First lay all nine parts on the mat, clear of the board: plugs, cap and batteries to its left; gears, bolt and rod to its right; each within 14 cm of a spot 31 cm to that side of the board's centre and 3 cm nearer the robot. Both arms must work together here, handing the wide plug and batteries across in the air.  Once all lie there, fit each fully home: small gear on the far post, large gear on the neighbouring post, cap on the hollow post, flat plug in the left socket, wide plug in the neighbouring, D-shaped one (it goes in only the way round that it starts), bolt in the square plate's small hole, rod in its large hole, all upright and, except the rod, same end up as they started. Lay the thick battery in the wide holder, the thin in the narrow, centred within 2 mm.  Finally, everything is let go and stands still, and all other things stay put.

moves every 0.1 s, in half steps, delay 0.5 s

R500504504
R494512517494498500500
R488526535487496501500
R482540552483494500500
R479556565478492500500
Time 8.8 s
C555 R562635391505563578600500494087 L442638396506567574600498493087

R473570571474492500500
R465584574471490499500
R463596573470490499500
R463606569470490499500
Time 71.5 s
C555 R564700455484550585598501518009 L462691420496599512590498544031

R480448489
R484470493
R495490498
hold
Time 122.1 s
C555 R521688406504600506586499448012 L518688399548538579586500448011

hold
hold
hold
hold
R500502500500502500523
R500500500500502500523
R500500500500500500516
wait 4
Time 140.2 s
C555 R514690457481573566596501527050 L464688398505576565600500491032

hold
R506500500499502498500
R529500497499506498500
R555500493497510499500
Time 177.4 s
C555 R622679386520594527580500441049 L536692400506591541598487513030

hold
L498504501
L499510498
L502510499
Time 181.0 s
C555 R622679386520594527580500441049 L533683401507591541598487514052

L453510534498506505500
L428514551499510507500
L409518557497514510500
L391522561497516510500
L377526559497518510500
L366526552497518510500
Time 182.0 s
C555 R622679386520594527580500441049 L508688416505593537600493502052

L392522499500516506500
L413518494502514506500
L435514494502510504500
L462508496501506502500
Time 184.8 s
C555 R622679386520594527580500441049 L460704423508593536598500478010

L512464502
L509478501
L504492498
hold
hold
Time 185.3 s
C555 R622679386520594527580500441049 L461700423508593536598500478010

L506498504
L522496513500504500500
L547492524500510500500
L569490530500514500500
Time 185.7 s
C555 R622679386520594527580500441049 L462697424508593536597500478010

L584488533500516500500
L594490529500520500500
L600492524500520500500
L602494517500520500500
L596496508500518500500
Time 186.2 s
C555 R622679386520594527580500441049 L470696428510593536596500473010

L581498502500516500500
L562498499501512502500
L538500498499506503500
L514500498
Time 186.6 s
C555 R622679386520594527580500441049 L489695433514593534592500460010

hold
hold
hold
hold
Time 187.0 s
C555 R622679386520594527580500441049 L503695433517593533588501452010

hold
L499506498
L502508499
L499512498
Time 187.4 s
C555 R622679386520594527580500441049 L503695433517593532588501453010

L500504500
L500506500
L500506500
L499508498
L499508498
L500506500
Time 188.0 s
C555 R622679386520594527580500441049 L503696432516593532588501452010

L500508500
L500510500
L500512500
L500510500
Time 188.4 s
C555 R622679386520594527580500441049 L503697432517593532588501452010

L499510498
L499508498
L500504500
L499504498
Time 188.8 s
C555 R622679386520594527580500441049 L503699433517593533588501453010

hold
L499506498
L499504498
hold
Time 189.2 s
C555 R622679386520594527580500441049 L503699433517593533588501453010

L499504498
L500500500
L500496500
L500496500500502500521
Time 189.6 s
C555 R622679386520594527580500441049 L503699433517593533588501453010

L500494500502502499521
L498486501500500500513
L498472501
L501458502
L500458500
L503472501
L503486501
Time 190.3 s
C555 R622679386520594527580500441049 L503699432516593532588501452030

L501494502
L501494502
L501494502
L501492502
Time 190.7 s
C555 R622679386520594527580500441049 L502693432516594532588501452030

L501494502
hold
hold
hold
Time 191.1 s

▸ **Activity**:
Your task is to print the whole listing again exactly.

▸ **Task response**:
First lay all nine parts on the mat, clear of the board: plugs, cap and batteries to its left; gears, bolt and rod to its right; each within 14 cm of a spot 31 cm to that side of the board's centre and 3 cm nearer the robot. Both arms must work together here, handing the wide plug and batteries across in the air.  Once all lie there, fit each fully home: small gear on the far post, large gear on the neighbouring post, cap on the hollow post, flat plug in the left socket, wide plug in the neighbouring, D-shaped one (it goes in only the way round that it starts), bolt in the square plate's small hole, rod in its large hole, all upright and, except the rod, same end up as they started. Lay the thick battery in the wide holder, the thin in the narrow, centred within 2 mm.  Finally, everything is let go and stands still, and all other things stay put.

moves every 0.1 s, in half steps, delay 0.5 s

R500504504
R494512517494498500500
R488526535487496501500
R482540552483494500500
R479556565478492500500
Time 8.8 s
C555 R562635391505563578600500494087 L442638396506567574600498493087

R473570571474492500500
R465584574471490499500
R463596573470490499500
R463606569470490499500
Time 71.5 s
C555 R564700455484550585598501518009 L462691420496599512590498544031

R480448489
R484470493
R495490498
hold
Time 122.1 s
C555 R521688406504600506586499448012 L518688399548538579586500448011

hold
hold
hold
hold
R500502500500502500523
R500500500500502500523
R500500500500500500516
wait 4
Time 140.2 s
C555 R514690457481573566596501527050 L464688398505576565600500491032

hold
R506500500499502498500
R529500497499506498500
R555500493497510499500
Time 177.4 s
C555 R622679386520594527580500441049 L536692400506591541598487513030

hold
L498504501
L499510498
L502510499
Time 181.0 s
C555 R622679386520594527580500441049 L533683401507591541598487514052

L453510534498506505500
L428514551499510507500
L409518557497514510500
L391522561497516510500
L377526559497518510500
L366526552497518510500
Time 182.0 s
C555 R622679386520594527580500441049 L508688416505593537600493502052

L392522499500516506500
L413518494502514506500
L435514494502510504500
L462508496501506502500
Time 184.8 s
C555 R622679386520594527580500441049 L460704423508593536598500478010

L512464502
L509478501
L504492498
hold
hold
Time 185.3 s
C555 R622679386520594527580500441049 L461700423508593536598500478010

L506498504
L522496513500504500500
L547492524500510500500
L569490530500514500500
Time 185.7 s
C555 R622679386520594527580500441049 L462697424508593536597500478010

L584488533500516500500
L594490529500520500500
L600492524500520500500
L602494517500520500500
L596496508500518500500
Time 186.2 s
C555 R622679386520594527580500441049 L470696428510593536596500473010

L581498502500516500500
L562498499501512502500
L538500498499506503500
L514500498
Time 186.6 s
C555 R622679386520594527580500441049 L489695433514593534592500460010

hold
hold
hold
hold
Time 187.0 s
C555 R622679386520594527580500441049 L503695433517593533588501452010

hold
L499506498
L502508499
L499512498
Time 187.4 s
C555 R622679386520594527580500441049 L503695433517593532588501453010

L500504500
L500506500
L500506500
L499508498
L499508498
L500506500
Time 188.0 s
C555 R622679386520594527580500441049 L503696432516593532588501452010

L500508500
L500510500
L500512500
L500510500
Time 188.4 s
C555 R622679386520594527580500441049 L503697432517593532588501452010

L499510498
L499508498
L500504500
L499504498
Time 188.8 s
C555 R622679386520594527580500441049 L503699433517593533588501453010

hold
L499506498
L499504498
hold
Time 189.2 s
C555 R622679386520594527580500441049 L503699433517593533588501453010

L499504498
L500500500
L500496500
L500496500500502500521
Time 189.6 s
C555 R622679386520594527580500441049 L503699433517593533588501453010

L500494500502502499521
L498486501500500500513
L498472501
L501458502
L500458500
L503472501
L503486501
Time 190.3 s
C555 R622679386520594527580500441049 L503699432516593532588501452030

L501494502
L501494502
L501494502
L501492502
Time 190.7 s
C555 R622679386520594527580500441049 L502693432516594532588501452030

L501494502
hold
hold
hold
Time 191.1 s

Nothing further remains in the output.